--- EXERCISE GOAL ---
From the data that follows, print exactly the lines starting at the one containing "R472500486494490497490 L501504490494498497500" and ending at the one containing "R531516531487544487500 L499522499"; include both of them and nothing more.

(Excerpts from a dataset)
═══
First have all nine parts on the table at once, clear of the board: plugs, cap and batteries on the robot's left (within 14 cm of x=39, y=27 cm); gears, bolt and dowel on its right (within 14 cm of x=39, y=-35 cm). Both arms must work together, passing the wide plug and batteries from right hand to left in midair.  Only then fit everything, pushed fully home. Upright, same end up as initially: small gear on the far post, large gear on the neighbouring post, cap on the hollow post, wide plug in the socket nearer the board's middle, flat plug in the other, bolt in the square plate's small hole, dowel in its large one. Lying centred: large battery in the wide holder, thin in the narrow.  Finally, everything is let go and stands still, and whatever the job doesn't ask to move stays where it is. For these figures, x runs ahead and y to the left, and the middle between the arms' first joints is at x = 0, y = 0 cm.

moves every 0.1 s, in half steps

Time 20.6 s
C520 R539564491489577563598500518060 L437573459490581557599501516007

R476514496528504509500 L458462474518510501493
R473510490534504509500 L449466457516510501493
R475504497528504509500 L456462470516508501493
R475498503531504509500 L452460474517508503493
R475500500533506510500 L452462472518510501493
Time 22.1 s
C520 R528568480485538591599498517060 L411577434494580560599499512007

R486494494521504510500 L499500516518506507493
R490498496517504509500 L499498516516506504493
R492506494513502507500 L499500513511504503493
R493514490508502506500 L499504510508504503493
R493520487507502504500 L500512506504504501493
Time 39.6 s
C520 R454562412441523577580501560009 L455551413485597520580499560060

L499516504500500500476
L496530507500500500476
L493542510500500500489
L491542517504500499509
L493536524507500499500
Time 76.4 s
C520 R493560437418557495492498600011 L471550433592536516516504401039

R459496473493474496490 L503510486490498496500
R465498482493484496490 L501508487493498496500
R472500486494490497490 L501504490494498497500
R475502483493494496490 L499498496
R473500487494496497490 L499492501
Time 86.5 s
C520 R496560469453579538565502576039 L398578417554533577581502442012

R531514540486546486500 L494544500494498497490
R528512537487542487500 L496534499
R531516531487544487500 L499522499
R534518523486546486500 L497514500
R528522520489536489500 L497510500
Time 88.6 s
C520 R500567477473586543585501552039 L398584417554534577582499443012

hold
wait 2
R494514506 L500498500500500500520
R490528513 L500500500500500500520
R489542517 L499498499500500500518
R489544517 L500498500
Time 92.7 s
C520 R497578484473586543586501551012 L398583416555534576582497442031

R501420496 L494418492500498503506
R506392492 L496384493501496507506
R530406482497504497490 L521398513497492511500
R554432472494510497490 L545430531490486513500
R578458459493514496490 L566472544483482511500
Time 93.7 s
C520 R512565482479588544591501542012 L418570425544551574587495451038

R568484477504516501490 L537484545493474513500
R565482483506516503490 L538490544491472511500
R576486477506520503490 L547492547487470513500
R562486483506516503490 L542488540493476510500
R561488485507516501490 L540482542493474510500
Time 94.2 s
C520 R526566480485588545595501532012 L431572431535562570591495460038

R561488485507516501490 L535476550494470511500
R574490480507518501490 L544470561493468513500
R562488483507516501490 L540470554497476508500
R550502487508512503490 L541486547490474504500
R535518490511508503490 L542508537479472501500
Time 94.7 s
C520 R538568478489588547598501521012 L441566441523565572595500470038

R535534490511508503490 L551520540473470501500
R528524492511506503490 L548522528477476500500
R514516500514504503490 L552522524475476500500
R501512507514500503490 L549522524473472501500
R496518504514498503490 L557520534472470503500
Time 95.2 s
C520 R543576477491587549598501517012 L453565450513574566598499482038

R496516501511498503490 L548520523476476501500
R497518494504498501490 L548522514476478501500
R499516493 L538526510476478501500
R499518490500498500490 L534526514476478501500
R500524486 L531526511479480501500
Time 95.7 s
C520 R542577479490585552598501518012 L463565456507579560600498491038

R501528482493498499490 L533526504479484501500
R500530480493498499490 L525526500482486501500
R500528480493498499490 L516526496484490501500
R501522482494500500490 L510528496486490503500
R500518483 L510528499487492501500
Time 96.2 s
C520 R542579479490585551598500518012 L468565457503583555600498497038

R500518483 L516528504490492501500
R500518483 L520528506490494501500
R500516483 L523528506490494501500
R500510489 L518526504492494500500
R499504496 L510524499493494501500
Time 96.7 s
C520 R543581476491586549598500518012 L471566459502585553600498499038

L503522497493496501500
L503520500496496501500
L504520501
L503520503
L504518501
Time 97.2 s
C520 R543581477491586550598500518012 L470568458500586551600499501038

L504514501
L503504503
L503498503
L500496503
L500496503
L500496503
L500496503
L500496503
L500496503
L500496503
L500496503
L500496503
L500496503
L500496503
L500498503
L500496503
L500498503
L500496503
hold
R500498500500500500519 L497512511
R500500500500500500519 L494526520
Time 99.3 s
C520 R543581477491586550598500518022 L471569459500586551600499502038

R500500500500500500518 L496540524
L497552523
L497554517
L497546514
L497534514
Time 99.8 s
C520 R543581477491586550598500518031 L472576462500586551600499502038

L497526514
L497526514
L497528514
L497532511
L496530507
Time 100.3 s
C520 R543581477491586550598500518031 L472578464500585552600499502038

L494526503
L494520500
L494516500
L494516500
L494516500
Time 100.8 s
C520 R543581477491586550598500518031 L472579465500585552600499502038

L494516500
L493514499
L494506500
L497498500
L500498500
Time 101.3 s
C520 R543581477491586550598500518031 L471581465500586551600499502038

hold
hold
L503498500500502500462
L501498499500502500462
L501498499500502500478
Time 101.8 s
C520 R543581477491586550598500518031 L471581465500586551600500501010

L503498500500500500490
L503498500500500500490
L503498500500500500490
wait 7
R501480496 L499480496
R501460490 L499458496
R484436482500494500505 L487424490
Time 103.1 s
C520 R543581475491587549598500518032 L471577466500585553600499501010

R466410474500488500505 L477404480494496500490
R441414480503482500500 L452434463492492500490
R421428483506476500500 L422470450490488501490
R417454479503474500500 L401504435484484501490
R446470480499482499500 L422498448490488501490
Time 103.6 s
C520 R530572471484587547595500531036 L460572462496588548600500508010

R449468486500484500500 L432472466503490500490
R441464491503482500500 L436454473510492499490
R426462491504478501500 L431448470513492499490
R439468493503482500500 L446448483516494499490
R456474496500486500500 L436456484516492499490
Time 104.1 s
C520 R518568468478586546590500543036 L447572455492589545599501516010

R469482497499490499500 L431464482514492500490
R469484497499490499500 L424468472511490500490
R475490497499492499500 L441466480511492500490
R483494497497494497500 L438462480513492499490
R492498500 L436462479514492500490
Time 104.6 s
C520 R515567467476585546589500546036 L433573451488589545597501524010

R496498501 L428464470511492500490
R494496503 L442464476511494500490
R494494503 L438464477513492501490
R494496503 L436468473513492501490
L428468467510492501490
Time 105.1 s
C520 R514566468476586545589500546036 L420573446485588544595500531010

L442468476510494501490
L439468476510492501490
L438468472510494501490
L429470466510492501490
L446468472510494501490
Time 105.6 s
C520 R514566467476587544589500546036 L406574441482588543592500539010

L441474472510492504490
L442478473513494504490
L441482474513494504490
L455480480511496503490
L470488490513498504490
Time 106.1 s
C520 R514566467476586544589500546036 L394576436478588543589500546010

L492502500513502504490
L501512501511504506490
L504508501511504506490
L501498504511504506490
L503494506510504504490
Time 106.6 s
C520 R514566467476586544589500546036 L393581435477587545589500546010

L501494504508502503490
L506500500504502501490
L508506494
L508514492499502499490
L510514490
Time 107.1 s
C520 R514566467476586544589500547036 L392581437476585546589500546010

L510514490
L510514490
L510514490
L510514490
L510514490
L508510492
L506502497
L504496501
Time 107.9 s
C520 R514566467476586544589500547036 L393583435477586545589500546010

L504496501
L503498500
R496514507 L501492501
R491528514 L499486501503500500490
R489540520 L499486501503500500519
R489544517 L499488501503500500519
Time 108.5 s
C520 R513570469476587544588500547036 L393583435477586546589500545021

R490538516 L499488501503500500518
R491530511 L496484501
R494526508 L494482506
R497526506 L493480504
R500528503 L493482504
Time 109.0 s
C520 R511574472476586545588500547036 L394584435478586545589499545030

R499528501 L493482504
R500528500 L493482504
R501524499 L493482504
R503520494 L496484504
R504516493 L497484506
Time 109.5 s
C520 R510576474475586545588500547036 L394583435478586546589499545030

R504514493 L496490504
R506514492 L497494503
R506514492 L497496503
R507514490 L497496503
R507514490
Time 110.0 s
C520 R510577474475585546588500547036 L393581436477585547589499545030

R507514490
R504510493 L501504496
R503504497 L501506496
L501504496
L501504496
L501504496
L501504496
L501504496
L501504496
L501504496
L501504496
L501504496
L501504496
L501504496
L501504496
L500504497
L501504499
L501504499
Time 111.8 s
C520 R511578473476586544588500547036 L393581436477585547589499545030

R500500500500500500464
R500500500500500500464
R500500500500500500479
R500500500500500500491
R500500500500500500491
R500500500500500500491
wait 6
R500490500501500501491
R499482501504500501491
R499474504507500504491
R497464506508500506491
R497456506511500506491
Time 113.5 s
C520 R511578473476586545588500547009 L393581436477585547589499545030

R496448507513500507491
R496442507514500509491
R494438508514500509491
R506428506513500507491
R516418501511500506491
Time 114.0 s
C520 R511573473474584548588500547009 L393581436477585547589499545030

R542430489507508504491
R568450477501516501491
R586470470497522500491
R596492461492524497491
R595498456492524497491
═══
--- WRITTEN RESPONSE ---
R472500486494490497490 L501504490494498497500
R475502483493494496490 L499498496
R473500487494496497490 L499492501
Time 86.5 s
C520 R496560469453579538565502576039 L398578417554533577581502442012

R531514540486546486500 L494544500494498497490
R528512537487542487500 L496534499
R531516531487544487500 L499522499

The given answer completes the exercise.